Open LyndonFan opened 1 year ago

LyndonFan commented 1 year ago

Missing functionality

I often encounter product data, which are grouped and categorised in different ways. Having found the library recently and wanting to use it, I would like to quickly see how these categories interact with each other.

I think this would be useful for datasets which can be grouped in different ways. e.g. For the titanic dataset, we can look at the gender of passengers and whether they survived. Another example is for a dataset of products, we may want to look at how the distribution of sales varies for products in different categories.

Proposed feature

In the interaction section of the report, we can allow categorical variables to be chosen alongside continous variables, with new types of plots as such:

Alternatives considered

The correlations do provide some indication about how the categories overlap but it does not always suffice.

Additional context

I am happy to work on the implementation of this feature.

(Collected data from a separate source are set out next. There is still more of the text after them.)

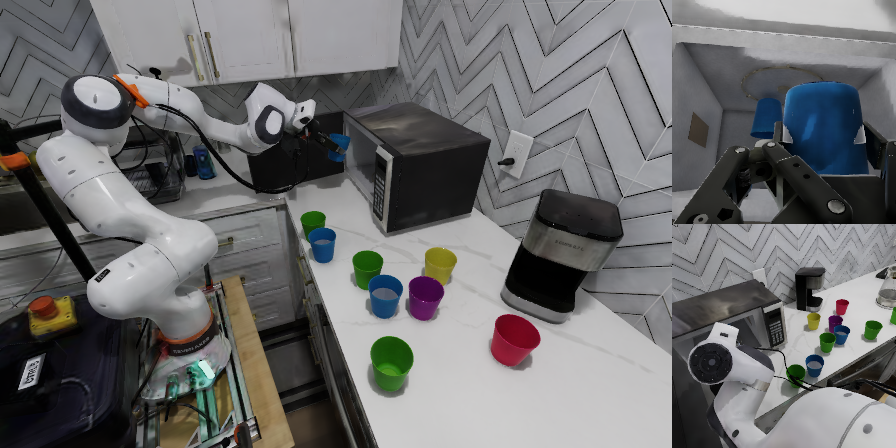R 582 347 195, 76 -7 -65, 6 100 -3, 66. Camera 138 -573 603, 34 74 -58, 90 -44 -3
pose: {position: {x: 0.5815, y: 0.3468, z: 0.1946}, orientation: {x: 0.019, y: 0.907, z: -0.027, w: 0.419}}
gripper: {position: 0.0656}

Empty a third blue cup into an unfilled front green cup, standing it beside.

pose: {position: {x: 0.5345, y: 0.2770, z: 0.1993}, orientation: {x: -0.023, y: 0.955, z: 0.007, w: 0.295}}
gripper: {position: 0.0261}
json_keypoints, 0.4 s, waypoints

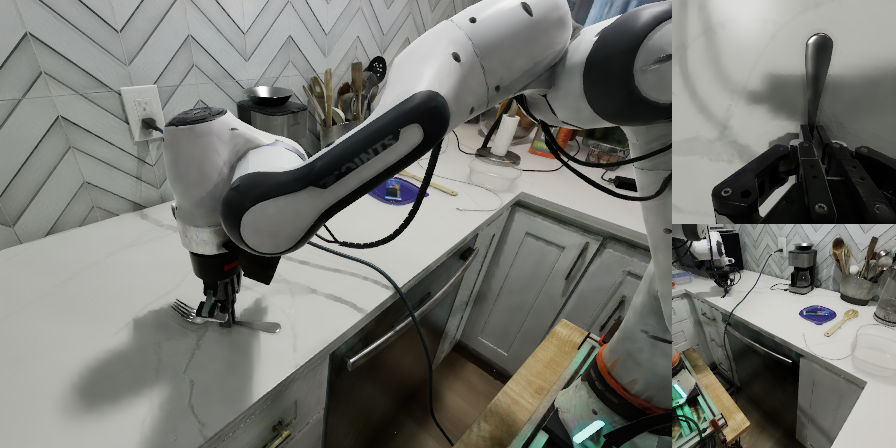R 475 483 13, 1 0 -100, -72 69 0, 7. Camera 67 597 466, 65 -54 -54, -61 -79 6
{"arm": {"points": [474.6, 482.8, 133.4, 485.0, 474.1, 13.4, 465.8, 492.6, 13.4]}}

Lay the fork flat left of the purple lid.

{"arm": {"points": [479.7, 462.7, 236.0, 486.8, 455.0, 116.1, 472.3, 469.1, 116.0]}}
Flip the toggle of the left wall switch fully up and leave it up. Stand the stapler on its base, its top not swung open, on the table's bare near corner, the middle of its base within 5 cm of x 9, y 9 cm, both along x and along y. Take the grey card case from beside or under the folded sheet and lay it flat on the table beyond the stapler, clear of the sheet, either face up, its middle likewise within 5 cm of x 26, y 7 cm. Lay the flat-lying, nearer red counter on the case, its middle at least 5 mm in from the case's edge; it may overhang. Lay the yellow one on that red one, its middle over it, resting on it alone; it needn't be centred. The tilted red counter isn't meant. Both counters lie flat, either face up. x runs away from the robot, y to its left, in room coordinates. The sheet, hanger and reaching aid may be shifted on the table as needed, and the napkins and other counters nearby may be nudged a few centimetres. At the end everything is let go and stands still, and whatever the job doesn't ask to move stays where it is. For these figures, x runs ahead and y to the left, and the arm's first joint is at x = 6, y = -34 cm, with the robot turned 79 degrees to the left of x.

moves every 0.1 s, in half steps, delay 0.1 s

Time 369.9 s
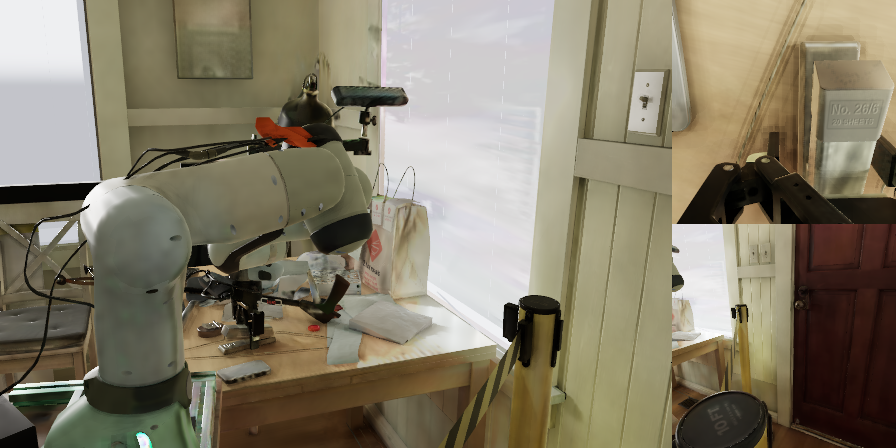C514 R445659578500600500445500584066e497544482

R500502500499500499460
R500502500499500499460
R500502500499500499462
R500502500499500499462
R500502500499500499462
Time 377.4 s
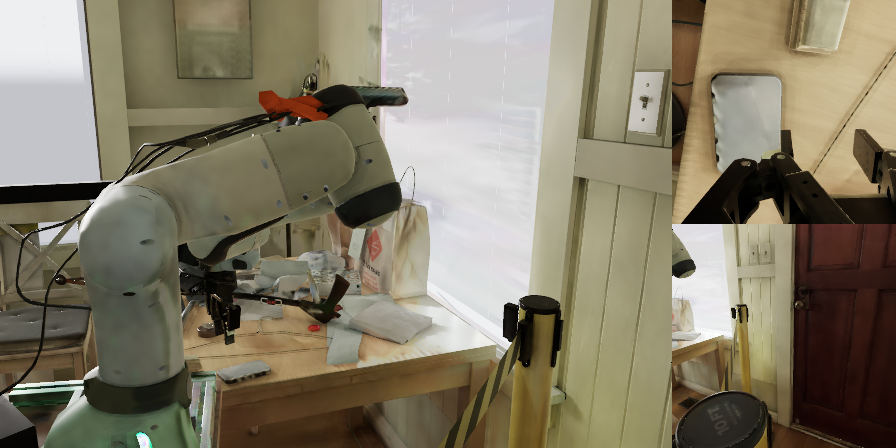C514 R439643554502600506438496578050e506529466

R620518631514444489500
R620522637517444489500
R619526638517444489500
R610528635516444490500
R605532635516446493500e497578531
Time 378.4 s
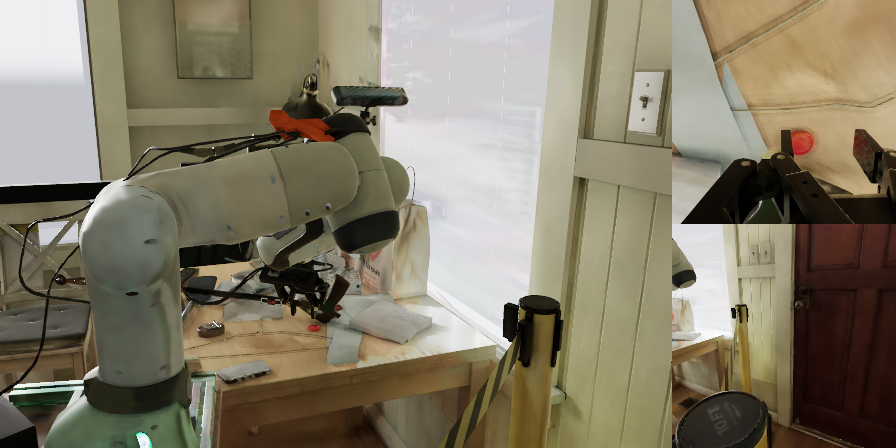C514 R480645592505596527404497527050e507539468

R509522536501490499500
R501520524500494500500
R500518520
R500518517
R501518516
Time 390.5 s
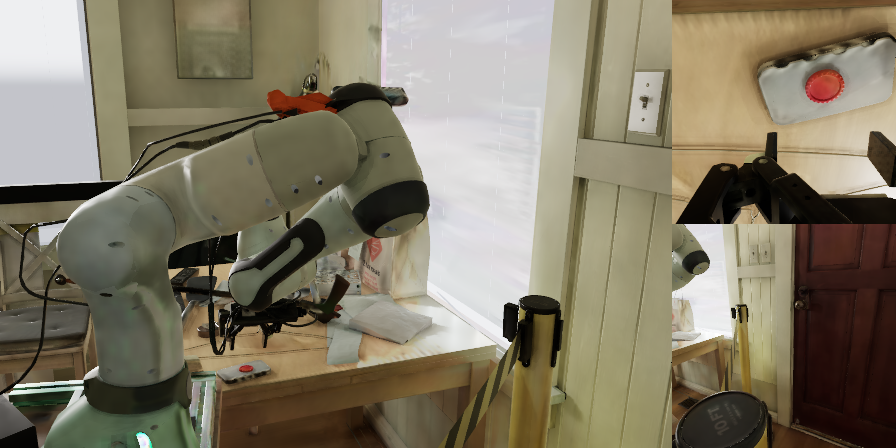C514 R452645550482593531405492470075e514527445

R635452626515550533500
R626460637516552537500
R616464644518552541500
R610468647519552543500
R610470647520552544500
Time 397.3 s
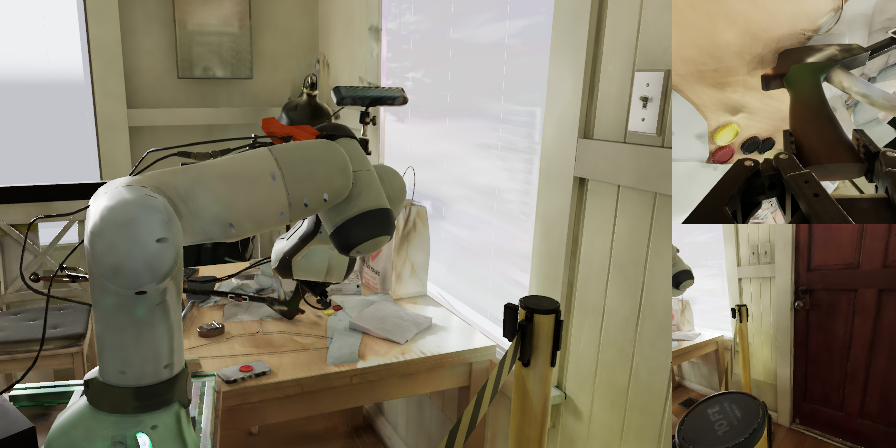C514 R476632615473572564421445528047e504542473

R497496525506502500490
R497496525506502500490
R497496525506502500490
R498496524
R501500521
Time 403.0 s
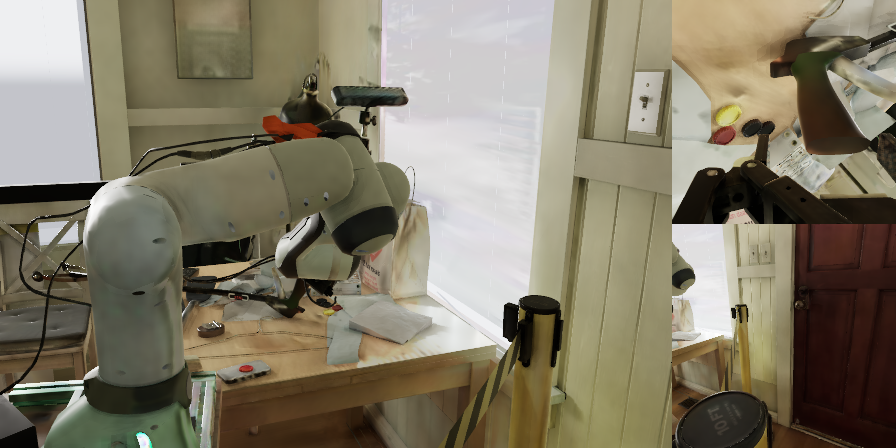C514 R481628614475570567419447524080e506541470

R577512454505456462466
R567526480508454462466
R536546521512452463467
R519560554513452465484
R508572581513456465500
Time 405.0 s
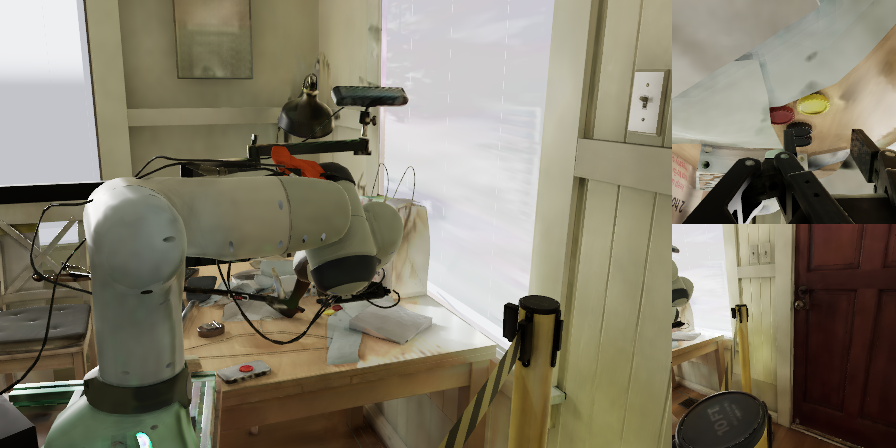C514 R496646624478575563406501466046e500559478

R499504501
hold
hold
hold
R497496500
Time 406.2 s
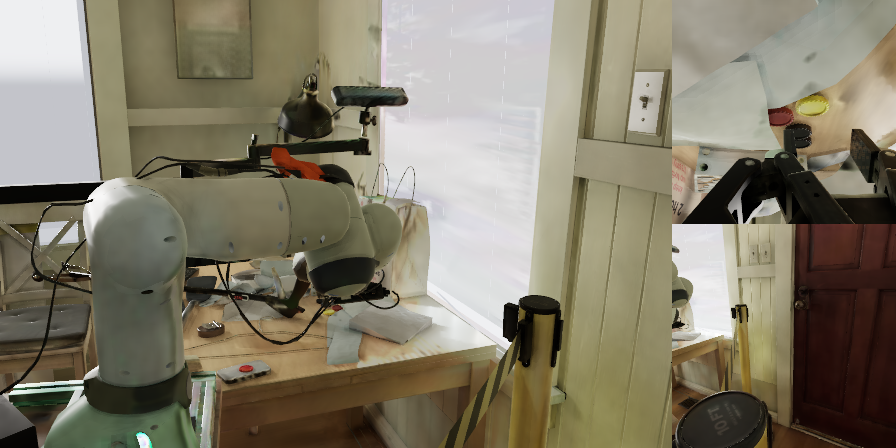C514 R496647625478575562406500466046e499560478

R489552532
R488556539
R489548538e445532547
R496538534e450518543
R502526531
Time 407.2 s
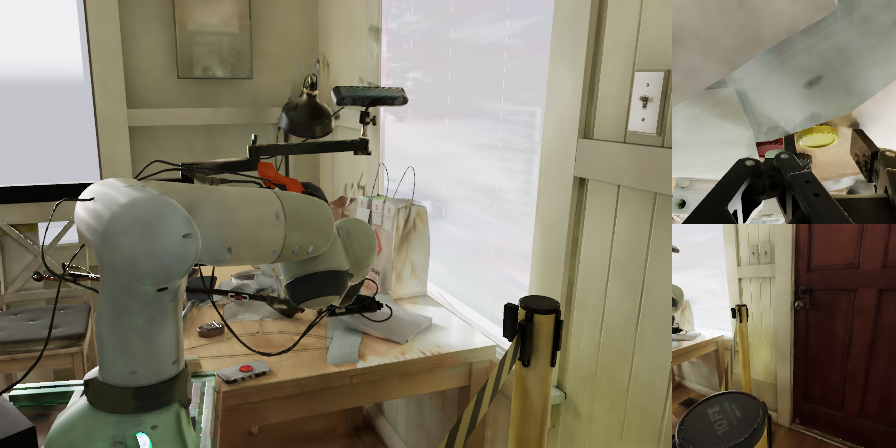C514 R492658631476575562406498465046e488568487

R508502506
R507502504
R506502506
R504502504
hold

fabclmnt commented 1 year ago

Hi @LyndonFan, definitely this something missing. We would be happy to have your contribution with the development of this feature.

aquemy commented 1 year ago

Hi @LyndonFan,

This would be very useful. However, note that with high cardinality variables, it might be difficult to visualize a heatmap of frequency. How would you solve this problem?

Would you consider something like Weight of Evidence and Information Value for instance? Low and high WoE and IV could be displayed as it is mostly what we are interested in I suppose.